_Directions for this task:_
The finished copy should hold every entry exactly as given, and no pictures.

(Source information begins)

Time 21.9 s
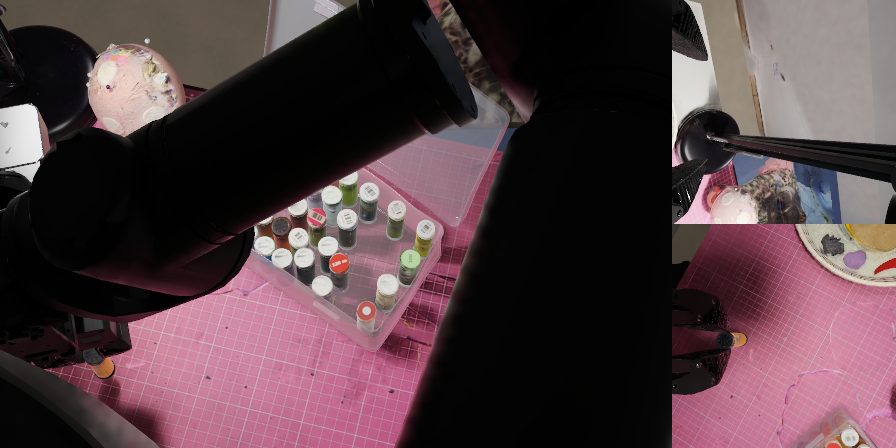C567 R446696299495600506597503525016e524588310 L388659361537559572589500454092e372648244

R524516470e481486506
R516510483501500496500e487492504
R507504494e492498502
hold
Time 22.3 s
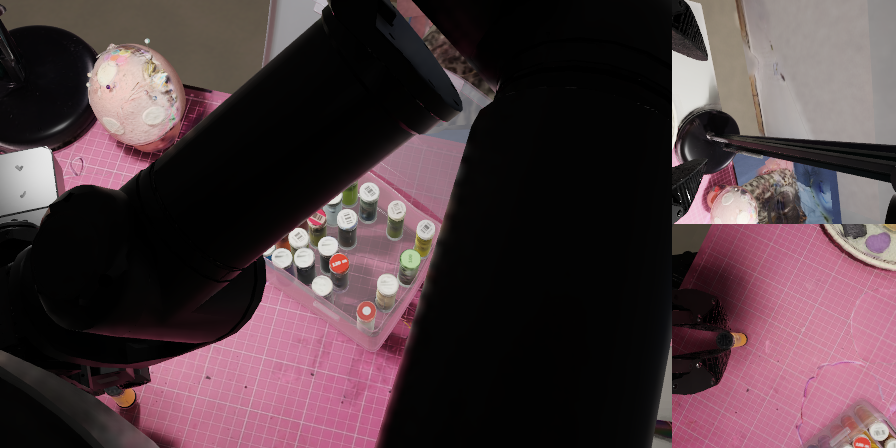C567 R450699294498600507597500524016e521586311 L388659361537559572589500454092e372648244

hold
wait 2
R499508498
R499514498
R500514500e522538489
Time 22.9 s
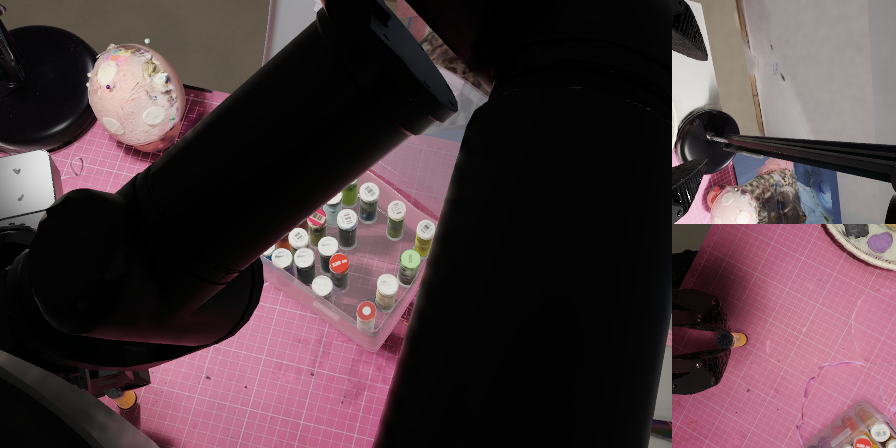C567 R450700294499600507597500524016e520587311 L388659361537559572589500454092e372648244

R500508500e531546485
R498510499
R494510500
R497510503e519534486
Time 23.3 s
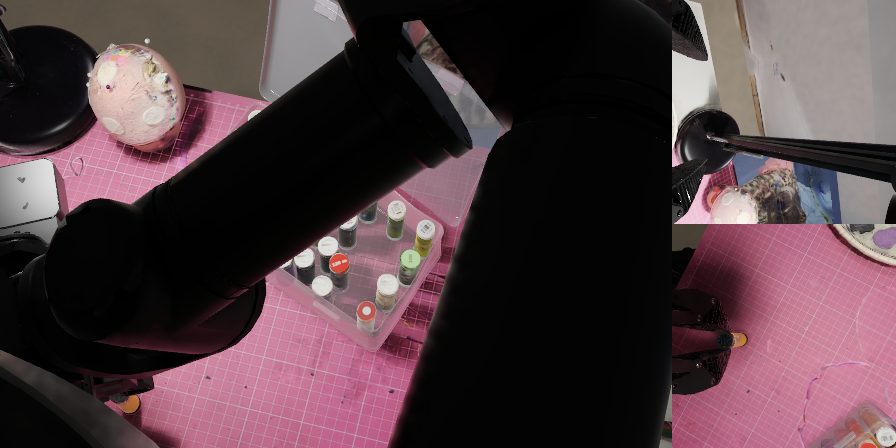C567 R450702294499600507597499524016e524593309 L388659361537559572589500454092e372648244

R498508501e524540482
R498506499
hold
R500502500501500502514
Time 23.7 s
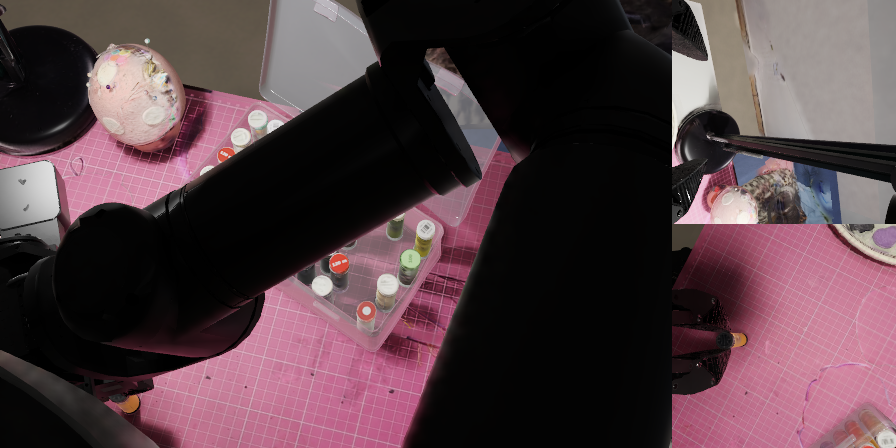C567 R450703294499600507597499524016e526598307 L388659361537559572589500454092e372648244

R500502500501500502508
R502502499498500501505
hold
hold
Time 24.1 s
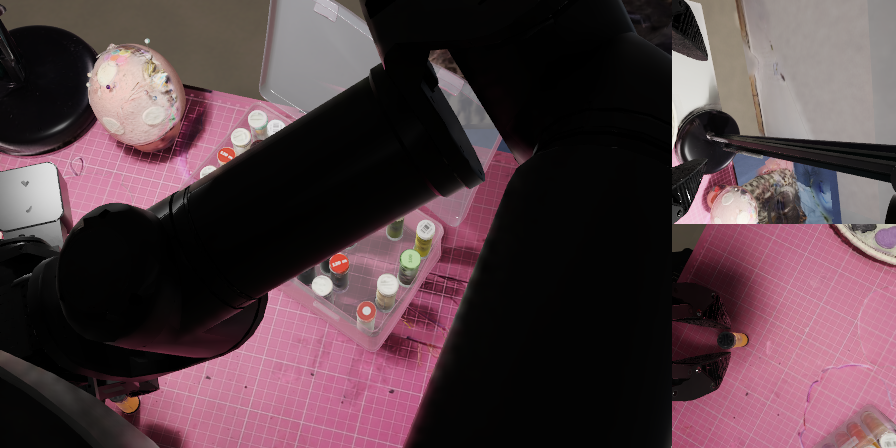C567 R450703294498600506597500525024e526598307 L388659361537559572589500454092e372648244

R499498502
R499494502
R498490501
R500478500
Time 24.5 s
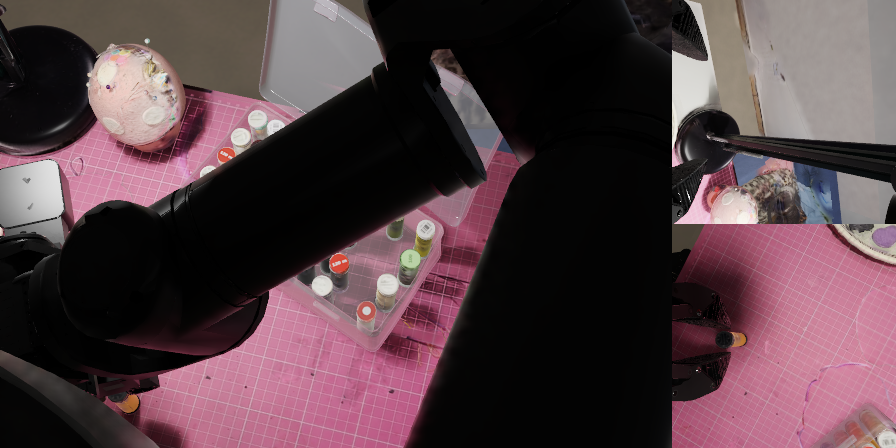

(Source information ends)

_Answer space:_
Time 21.9 s
C567 R446696299495600506597503525016e524588310 L388659361537559572589500454092e372648244

R524516470e481486506
R516510483501500496500e487492504
R507504494e492498502
hold
Time 22.3 s
C567 R450699294498600507597500524016e521586311 L388659361537559572589500454092e372648244

hold
wait 2
R499508498
R499514498
R500514500e522538489
Time 22.9 s
C567 R450700294499600507597500524016e520587311 L388659361537559572589500454092e372648244

R500508500e531546485
R498510499
R494510500
R497510503e519534486
Time 23.3 s
C567 R450702294499600507597499524016e524593309 L388659361537559572589500454092e372648244

R498508501e524540482
R498506499
hold
R500502500501500502514
Time 23.7 s
C567 R450703294499600507597499524016e526598307 L388659361537559572589500454092e372648244

R500502500501500502508
R502502499498500501505
hold
hold
Time 24.1 s
C567 R450703294498600506597500525024e526598307 L388659361537559572589500454092e372648244

R499498502
R499494502
R498490501
R500478500
Time 24.5 s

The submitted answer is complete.